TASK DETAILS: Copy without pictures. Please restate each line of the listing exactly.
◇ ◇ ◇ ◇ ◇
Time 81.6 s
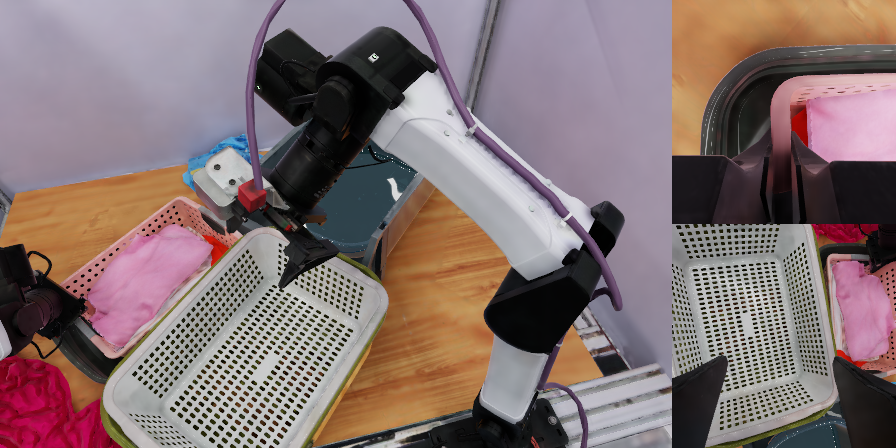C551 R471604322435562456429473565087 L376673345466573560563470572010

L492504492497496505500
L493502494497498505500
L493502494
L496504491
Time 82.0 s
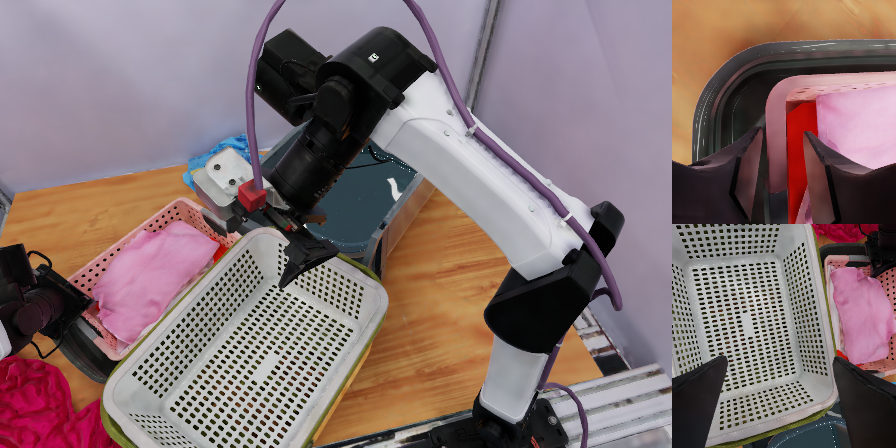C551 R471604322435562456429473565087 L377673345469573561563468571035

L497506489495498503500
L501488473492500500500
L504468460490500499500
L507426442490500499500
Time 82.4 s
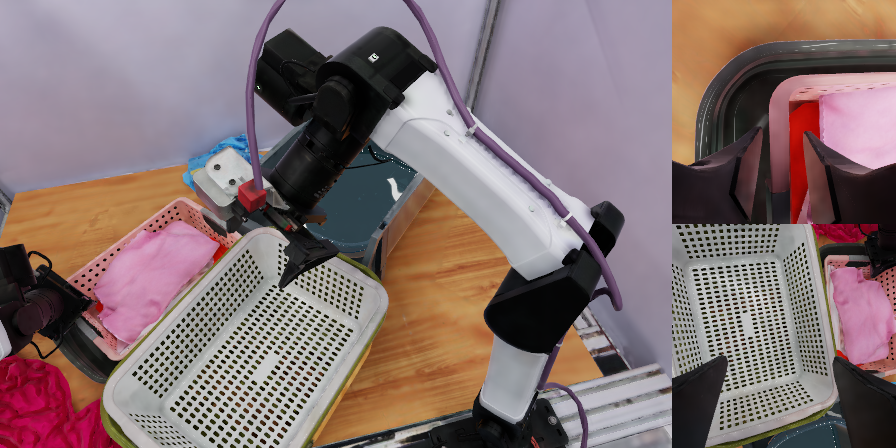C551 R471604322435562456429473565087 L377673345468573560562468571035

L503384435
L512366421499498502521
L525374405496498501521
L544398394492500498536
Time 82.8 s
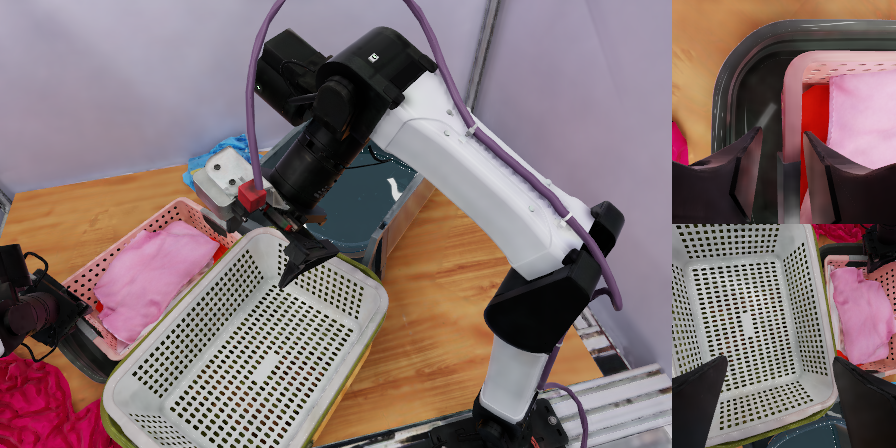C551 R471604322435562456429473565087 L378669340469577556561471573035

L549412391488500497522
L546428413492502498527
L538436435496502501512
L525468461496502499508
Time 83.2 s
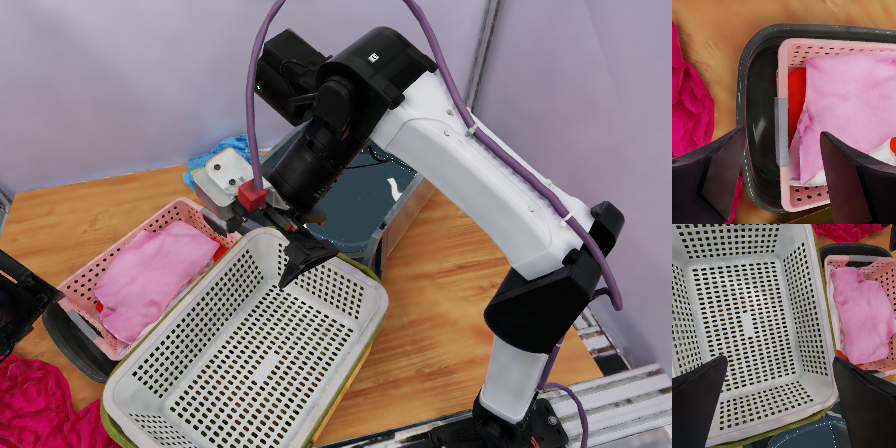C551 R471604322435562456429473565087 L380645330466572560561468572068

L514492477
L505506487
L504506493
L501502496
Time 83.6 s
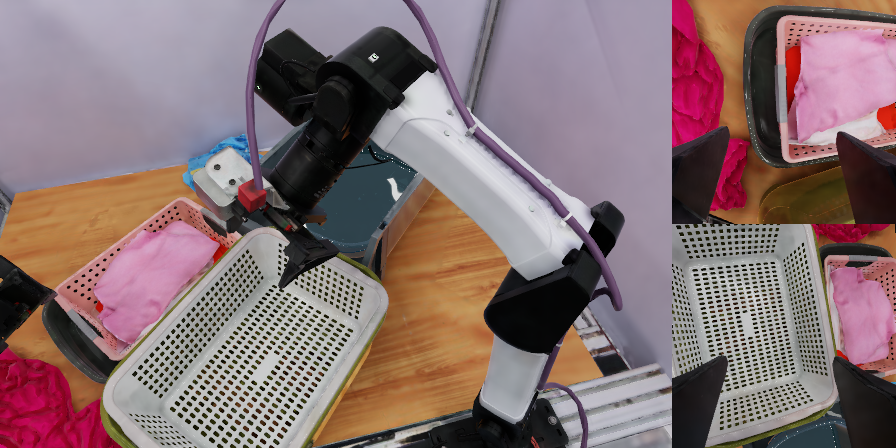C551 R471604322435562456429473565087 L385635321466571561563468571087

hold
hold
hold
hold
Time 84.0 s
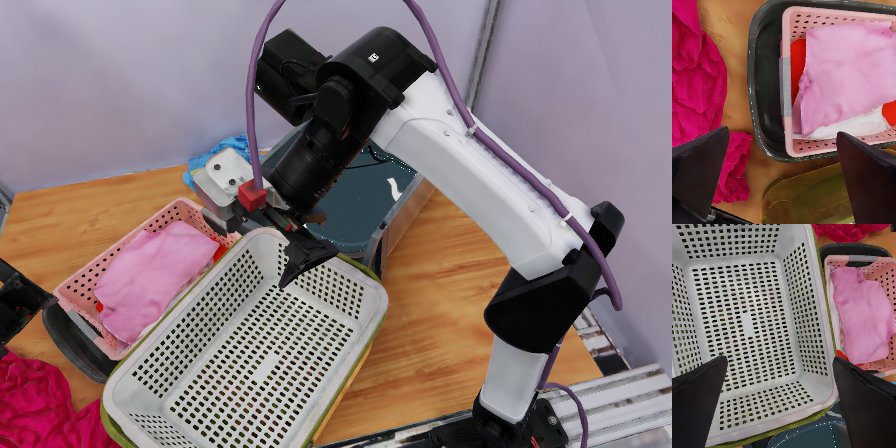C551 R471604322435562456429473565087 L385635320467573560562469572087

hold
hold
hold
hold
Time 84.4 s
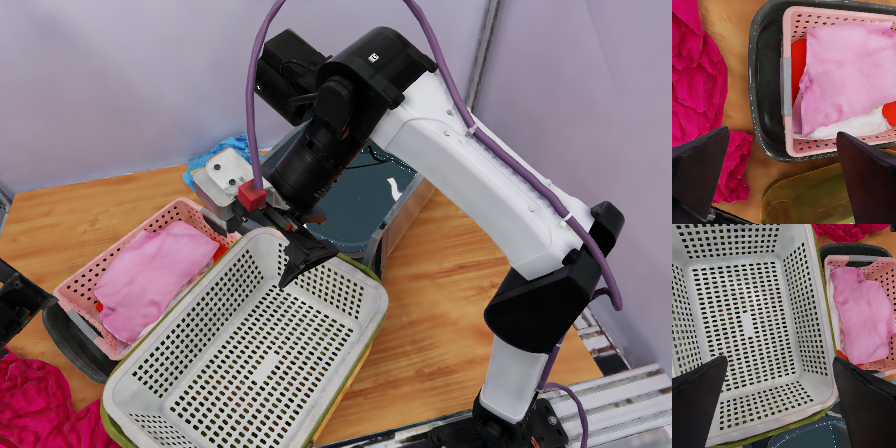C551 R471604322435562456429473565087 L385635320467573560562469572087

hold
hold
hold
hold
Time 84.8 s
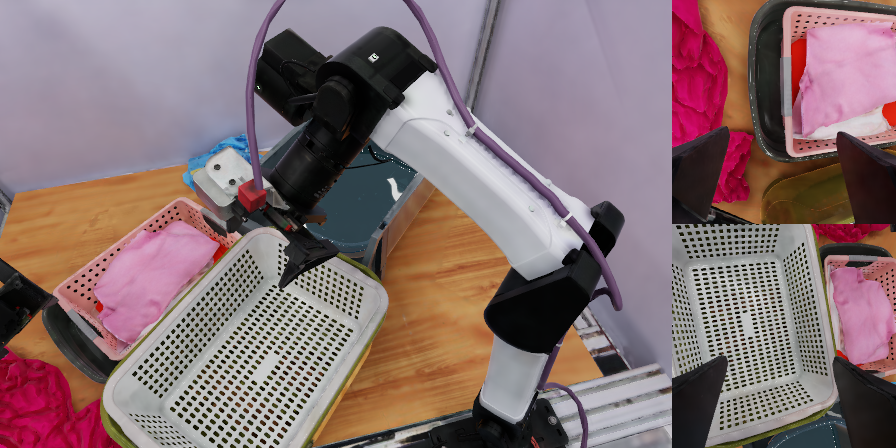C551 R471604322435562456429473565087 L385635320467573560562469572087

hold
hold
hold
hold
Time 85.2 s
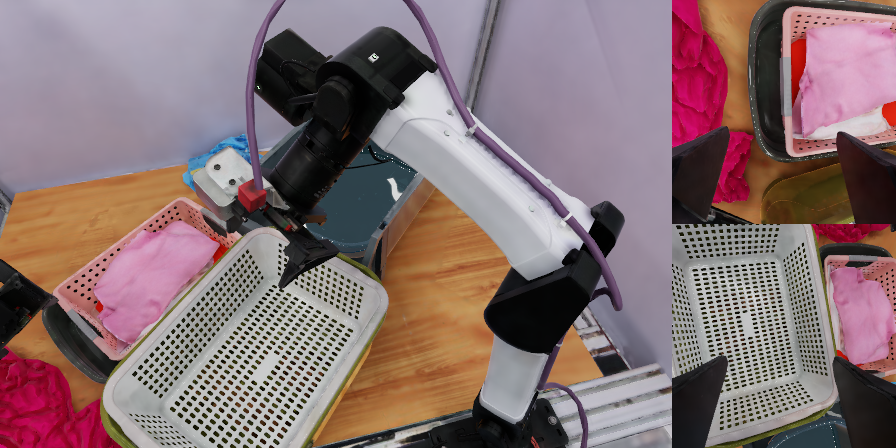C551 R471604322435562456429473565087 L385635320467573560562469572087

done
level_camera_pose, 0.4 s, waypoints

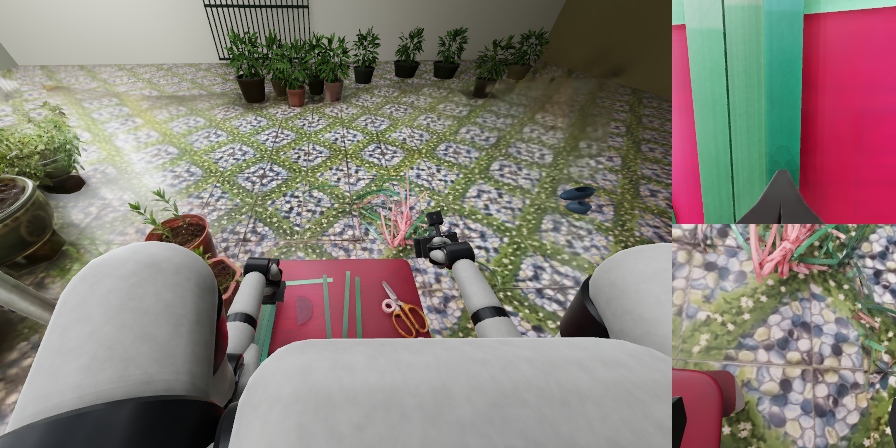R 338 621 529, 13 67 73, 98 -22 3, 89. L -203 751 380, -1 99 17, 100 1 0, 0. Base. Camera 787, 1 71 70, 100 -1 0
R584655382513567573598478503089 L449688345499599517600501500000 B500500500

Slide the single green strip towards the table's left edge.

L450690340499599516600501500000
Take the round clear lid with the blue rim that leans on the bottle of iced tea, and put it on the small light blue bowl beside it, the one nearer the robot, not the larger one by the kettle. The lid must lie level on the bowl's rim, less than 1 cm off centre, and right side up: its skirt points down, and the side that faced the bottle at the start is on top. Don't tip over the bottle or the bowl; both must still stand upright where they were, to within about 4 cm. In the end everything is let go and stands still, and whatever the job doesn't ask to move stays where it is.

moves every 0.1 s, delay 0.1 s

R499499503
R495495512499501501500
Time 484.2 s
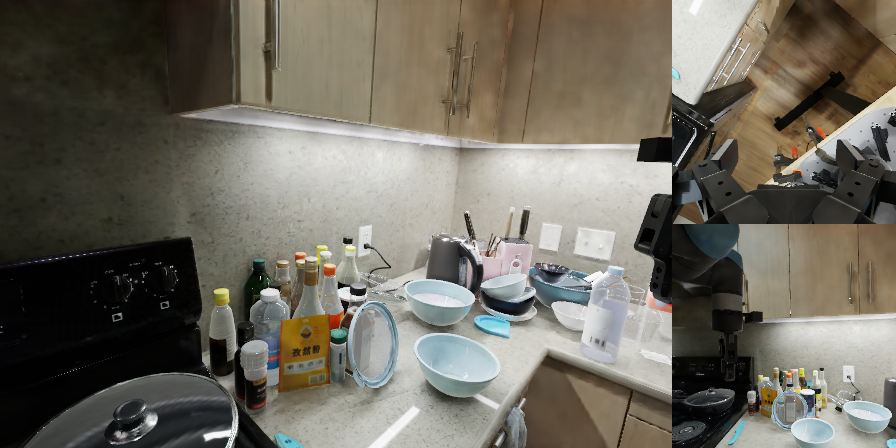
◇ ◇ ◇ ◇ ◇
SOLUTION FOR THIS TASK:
Time 81.6 s
C551 R471604322435562456429473565087 L376673345466573560563470572010

L492504492497496505500
L493502494497498505500
L493502494
L496504491
Time 82.0 s
C551 R471604322435562456429473565087 L377673345469573561563468571035

L497506489495498503500
L501488473492500500500
L504468460490500499500
L507426442490500499500
Time 82.4 s
C551 R471604322435562456429473565087 L377673345468573560562468571035

L503384435
L512366421499498502521
L525374405496498501521
L544398394492500498536
Time 82.8 s
C551 R471604322435562456429473565087 L378669340469577556561471573035

L549412391488500497522
L546428413492502498527
L538436435496502501512
L525468461496502499508
Time 83.2 s
C551 R471604322435562456429473565087 L380645330466572560561468572068

L514492477
L505506487
L504506493
L501502496
Time 83.6 s
C551 R471604322435562456429473565087 L385635321466571561563468571087

hold
hold
hold
hold
Time 84.0 s
C551 R471604322435562456429473565087 L385635320467573560562469572087

hold
hold
hold
hold
Time 84.4 s
C551 R471604322435562456429473565087 L385635320467573560562469572087

hold
hold
hold
hold
Time 84.8 s
C551 R471604322435562456429473565087 L385635320467573560562469572087

hold
hold
hold
hold
Time 85.2 s
C551 R471604322435562456429473565087 L385635320467573560562469572087

done
level_camera_pose, 0.4 s, waypoints

R 338 621 529, 13 67 73, 98 -22 3, 89. L -203 751 380, -1 99 17, 100 1 0, 0. Base. Camera 787, 1 71 70, 100 -1 0
R584655382513567573598478503089 L449688345499599517600501500000 B500500500

Slide the single green strip towards the table's left edge.

L450690340499599516600501500000
Take the round clear lid with the blue rim that leans on the bottle of iced tea, and put it on the small light blue bowl beside it, the one nearer the robot, not the larger one by the kettle. The lid must lie level on the bowl's rim, less than 1 cm off centre, and right side up: its skirt points down, and the side that faced the bottle at the start is on top. Don't tip over the bottle or the bowl; both must still stand upright where they were, to within about 4 cm. In the end everything is let go and stands still, and whatever the job doesn't ask to move stays where it is.

moves every 0.1 s, delay 0.1 s

R499499503
R495495512499501501500
Time 484.2 s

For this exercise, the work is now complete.